Run

The smells and sounds take you back to when you were someone else. Someone scared who fought this once already. And so you ask yourself: who will I be this time? Older and wiser? Or older and scarier—and more fucking scared? Can I use what I know to get me through, or will what I know break me down?

When you get to the chemo room the smells assault you, it’s instant. The sharp sting of antiseptic, the metallic tang of IV poles, the faint sweetness of plastic tubing—it all slams into you. And your body screams: Run. You don’t want to do this. You don’t want to do any part of this. You want to run like you’ve never run before, away from everything you know is coming.

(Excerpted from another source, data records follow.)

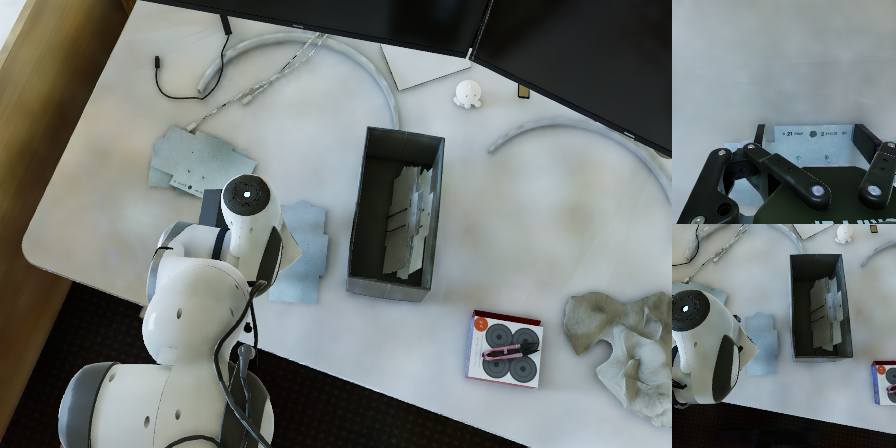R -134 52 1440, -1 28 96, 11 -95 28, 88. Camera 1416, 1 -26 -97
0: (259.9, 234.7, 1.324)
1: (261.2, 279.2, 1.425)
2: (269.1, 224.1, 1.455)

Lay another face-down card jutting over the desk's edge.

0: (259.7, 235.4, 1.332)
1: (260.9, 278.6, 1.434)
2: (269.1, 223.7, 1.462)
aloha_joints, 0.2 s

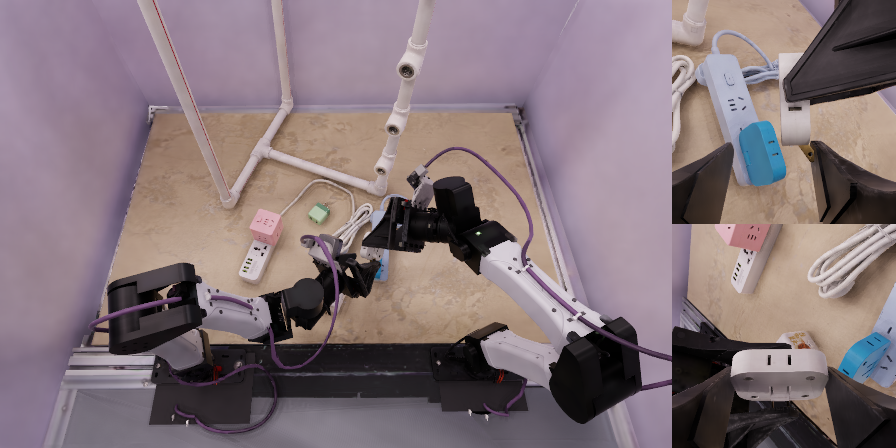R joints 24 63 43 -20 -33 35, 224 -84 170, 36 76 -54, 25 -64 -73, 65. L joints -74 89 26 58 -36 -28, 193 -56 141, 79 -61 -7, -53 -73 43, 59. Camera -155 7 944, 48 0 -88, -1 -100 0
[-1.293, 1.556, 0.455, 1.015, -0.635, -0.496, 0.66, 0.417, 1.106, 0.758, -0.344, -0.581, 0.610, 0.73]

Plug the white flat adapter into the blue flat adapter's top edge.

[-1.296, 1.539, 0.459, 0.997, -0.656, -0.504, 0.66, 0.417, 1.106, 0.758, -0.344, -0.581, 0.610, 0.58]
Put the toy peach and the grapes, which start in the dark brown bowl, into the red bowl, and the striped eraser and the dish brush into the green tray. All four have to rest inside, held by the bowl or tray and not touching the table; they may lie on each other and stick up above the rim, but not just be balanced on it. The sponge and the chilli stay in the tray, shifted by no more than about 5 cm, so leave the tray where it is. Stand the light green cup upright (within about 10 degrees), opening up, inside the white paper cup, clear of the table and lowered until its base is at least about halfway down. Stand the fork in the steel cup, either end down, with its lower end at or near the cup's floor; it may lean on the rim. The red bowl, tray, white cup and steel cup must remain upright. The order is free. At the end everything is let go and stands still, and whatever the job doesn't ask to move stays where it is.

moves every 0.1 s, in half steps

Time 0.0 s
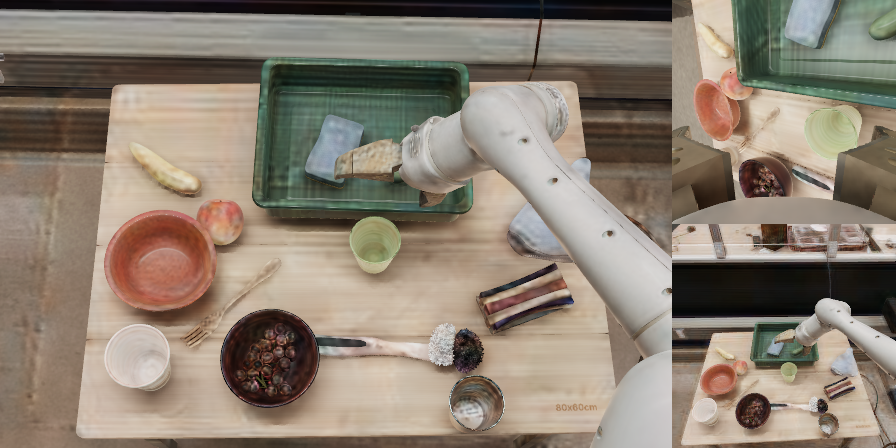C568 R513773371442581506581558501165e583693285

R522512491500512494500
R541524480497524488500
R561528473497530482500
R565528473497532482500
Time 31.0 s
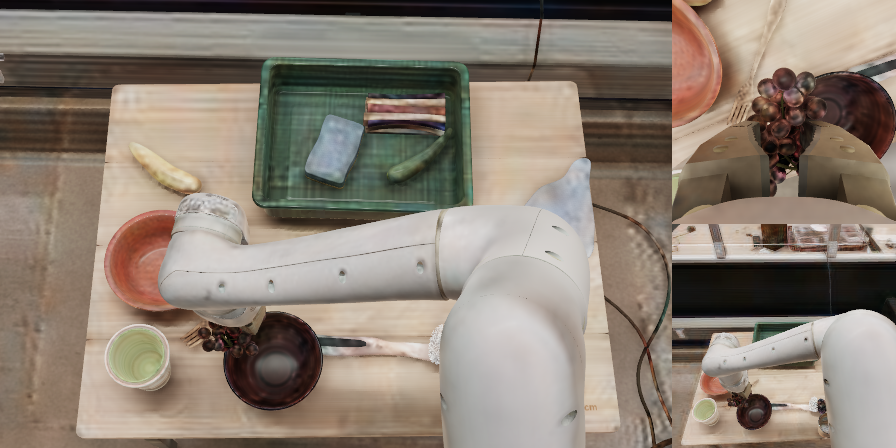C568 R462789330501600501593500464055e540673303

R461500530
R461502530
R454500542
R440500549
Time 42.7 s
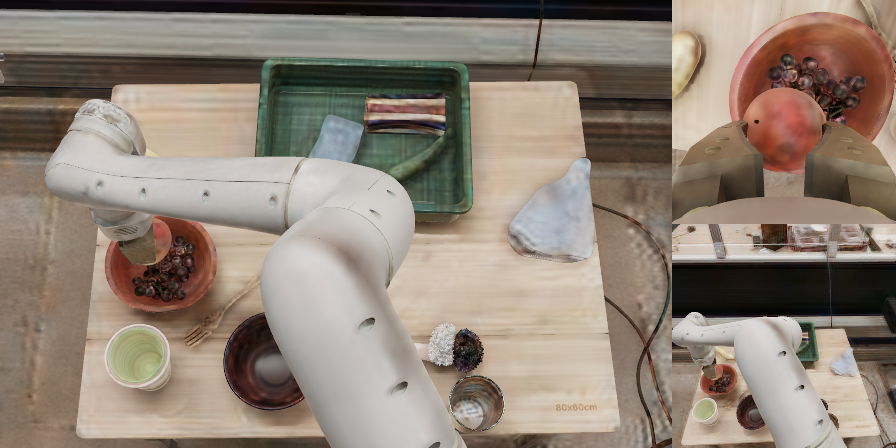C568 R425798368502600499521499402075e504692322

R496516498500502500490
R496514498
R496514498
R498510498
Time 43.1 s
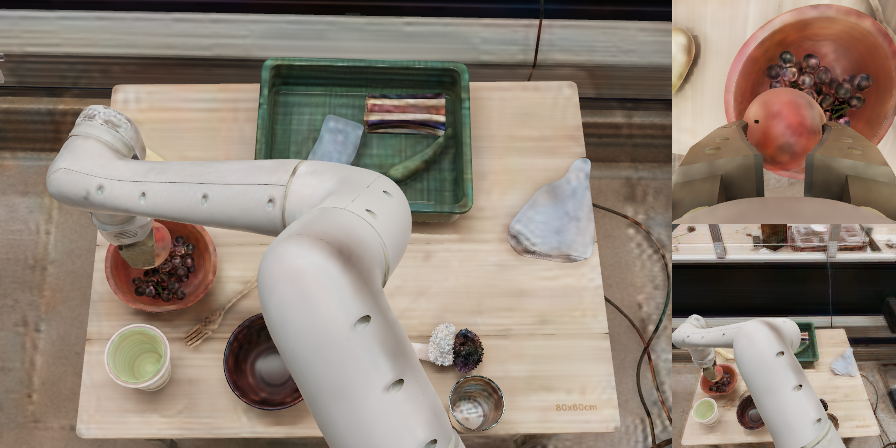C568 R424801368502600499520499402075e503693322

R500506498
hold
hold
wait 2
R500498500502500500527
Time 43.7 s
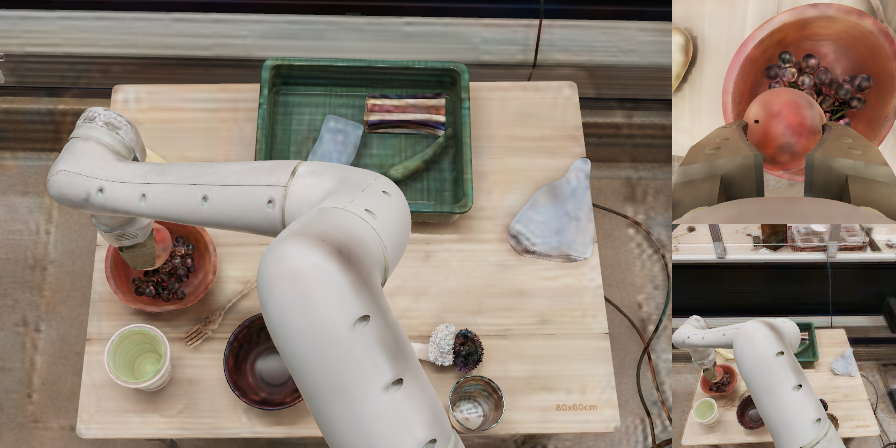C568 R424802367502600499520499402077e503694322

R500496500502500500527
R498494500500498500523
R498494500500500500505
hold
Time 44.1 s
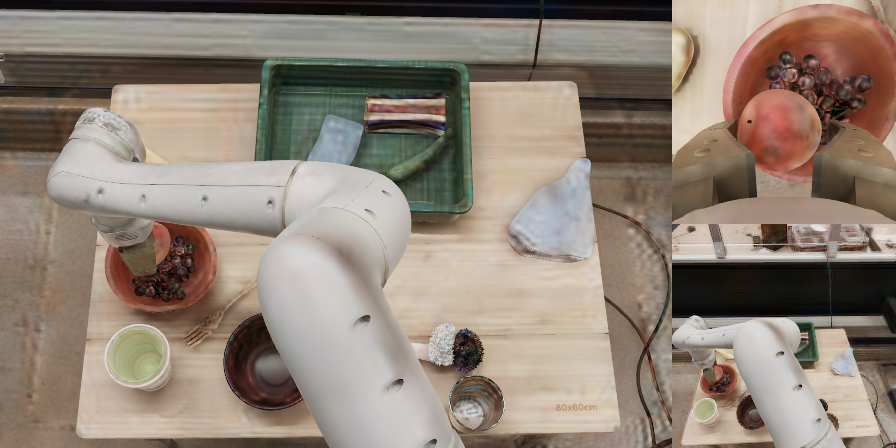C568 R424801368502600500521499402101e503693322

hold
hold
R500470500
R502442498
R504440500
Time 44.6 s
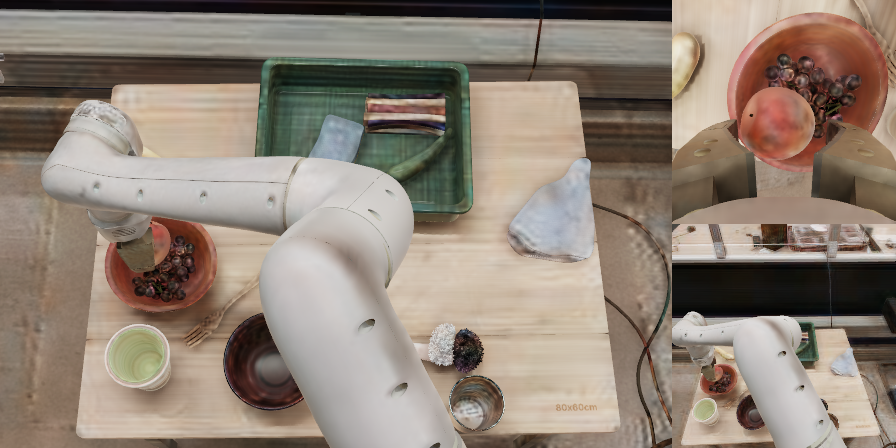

And then you sit in the hateful chair. You look around and see the others—some right where you are, some who’ve been where you are, some heading where you’ve already been. Their faces are tired, their blankets pulled close, their eyes telling truths you don’t want to hear. And it still scares the shit out of you. Run, your mind says. Run like you’ve never run before.

And then the Beep,Beep, Beep, of the grim metronome. You can’t help but think: if it stops, do I stop? The thought coils around your spine. But then you remember—you’ve been here before. You’ve met the beeping before. You’ve beaten the beeping before.

And still—still—
you want to run.
Run like you’ve never run before.

But you don’t.
You stay.
Because running isn’t who you are.

You’re here.
You’re scared as hell.
But you’re still in the fucking chair.

And that? That’s the fight. Stay!

Comments

One response to “Run”

  1. robinmaderich Avatar

    Yep, except when you were running those marathons or something “k” races (sorry, I should know the difference, I think) running ISN’T who you are.